Creating People Advantage - Raising the HR Profile
Another day, another piece of research. The Boston Consulting Group (BCG) launched a new report at the World HR Congress in London earlier this month: Creating People Advantage: How to Address HR Challenges Worldwide Through 2015. The core theme is:
"Companies are complex social systems that require clarity of purpose, guidance, and direction. Companies that fine-tune these systems by creating what we call people advantage—the ability to gain competitive advantage
through people strategies—will race ahead of their competitors."
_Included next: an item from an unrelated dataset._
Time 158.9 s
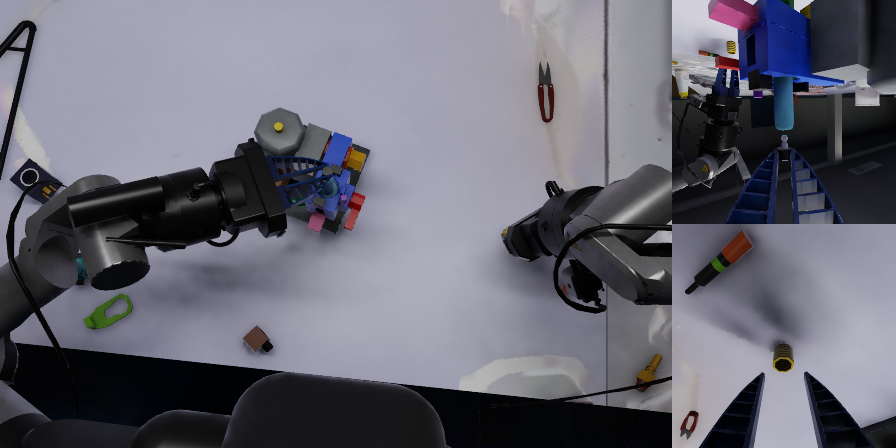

They identify four elements of the new talent workforce paradigm, none are particularly inspirational or new, but together they sum up the talent challenge neatly:
The report correctly identifies that HR's relatively lowly profile in organisations next to the likes of finance departments is its difficulty in quantifying its achievements. As the old adage goes "what gets measured, gets done" - if you cannot measure it then people are less likely to take it seriously. Money is easily measured - people success is not. The BCG authors set out a framework for heightening the HR profile and input into organisations core strategy:
- high value-added businesses are predominantly "knowledge businesses" these days - and that means people are not just the core asset but THE asset. As "people businesses" grow they are competing for a limited pool of talent.
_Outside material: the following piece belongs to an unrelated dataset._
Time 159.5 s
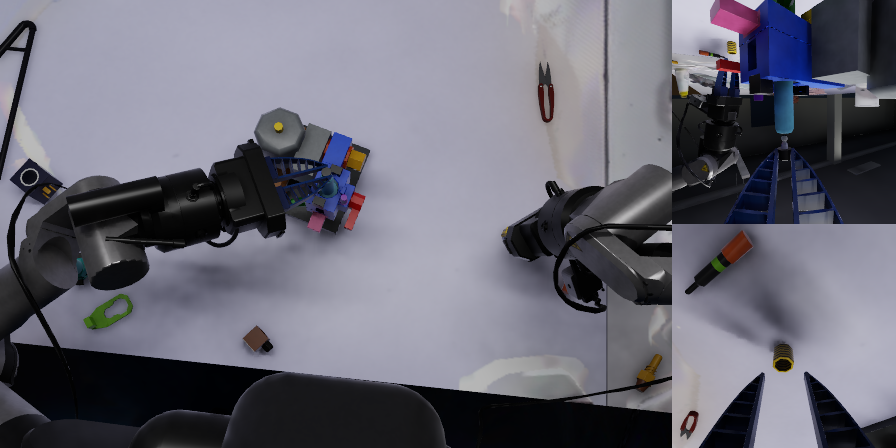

- demographics of developed economies, where knowledge businesses tend to be located, are such that people are having fewer children and those children are coming to the workforce later in life than before - this means that the potential employee pool is smaller than ever before. What is more, when the baby-boomers retire over the next 10 years there is not an equal bulge in the population to replace them.
- globalisation offers opportunities - but integrating different cultures and talents into the workforce is complex
- career paths are much more chaotic than 30 years ago - people expect to not only change jobs several times through their careers but also to have flexible working hours, sabbaticals and a renewed focus on their work-life balance.
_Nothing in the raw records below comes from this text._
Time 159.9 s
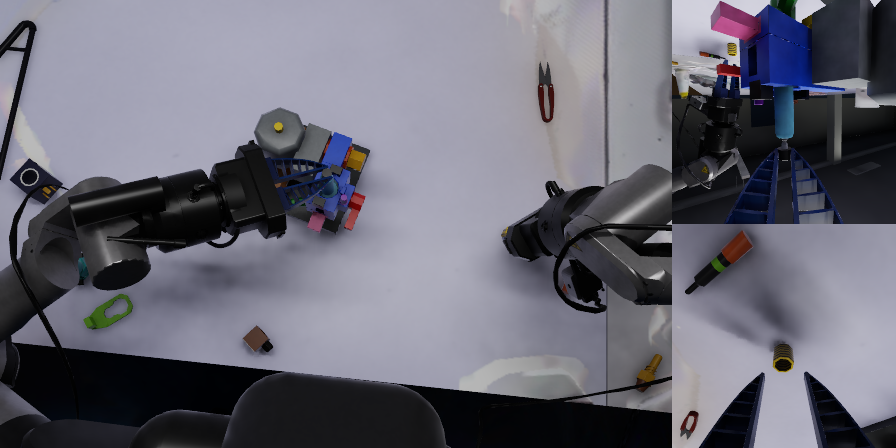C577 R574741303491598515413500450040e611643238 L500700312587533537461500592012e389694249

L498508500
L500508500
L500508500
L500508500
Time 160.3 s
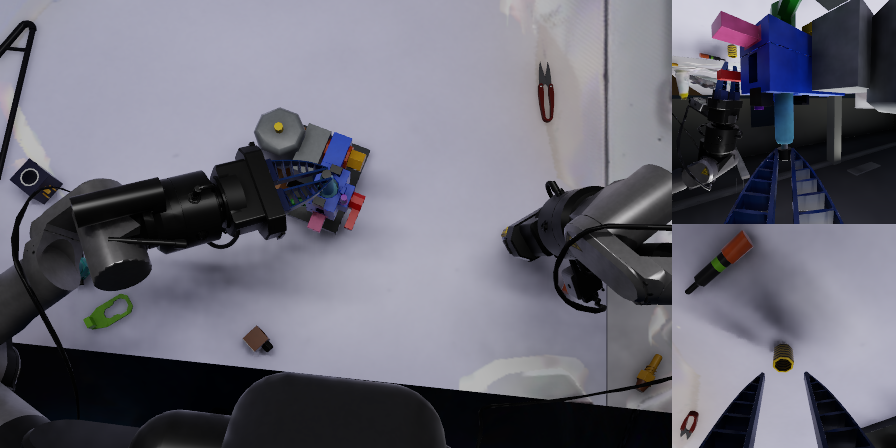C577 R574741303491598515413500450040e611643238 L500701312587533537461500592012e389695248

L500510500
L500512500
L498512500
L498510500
"Senior executives need to make sure that HR and people strategy is the cornerstone of their corporate strategy. One of the most effective ways to integrate HR and strategy is through the creation of a strategic work force plan. To formulate and execute such a plan, executives should take two major steps. First, they should understand how their company’s overall strategy drives the demand for people....Second, companies should also understand the four “bridges” that connect strategy and HR: sourcing strategy, performance strategy, development strategy, and affi liation strategy....Companies need to be able to measure each of these four linkages so that top executives understand the quantitative dimensions of people issues in the same way that they grasp the fi nancial impact of their strategic decision"
This seems like a useful theory on which to develop an HR strategy - and crucially integrate it into the mindsets and existing behaviour of senior management. The problem is in identifying what metrics the HR department can usefully present. The authors' suggestion of "employee attrition, recruiting success and value-added per person" will be difficult to excite the CEO with, I imagine. The first two are more gauges of the HR department's success rather than the company's performance - and the latter is going to be hard to substantiate. The qualitative measures are no more compelling either "scores from employee surveys, assessing leadership and employee engagement".
At root, however, the principle is good - the hard work is coming up with stats that are compelling. This will take some clear-headed blue-sky thinking but I am convinced it can be done.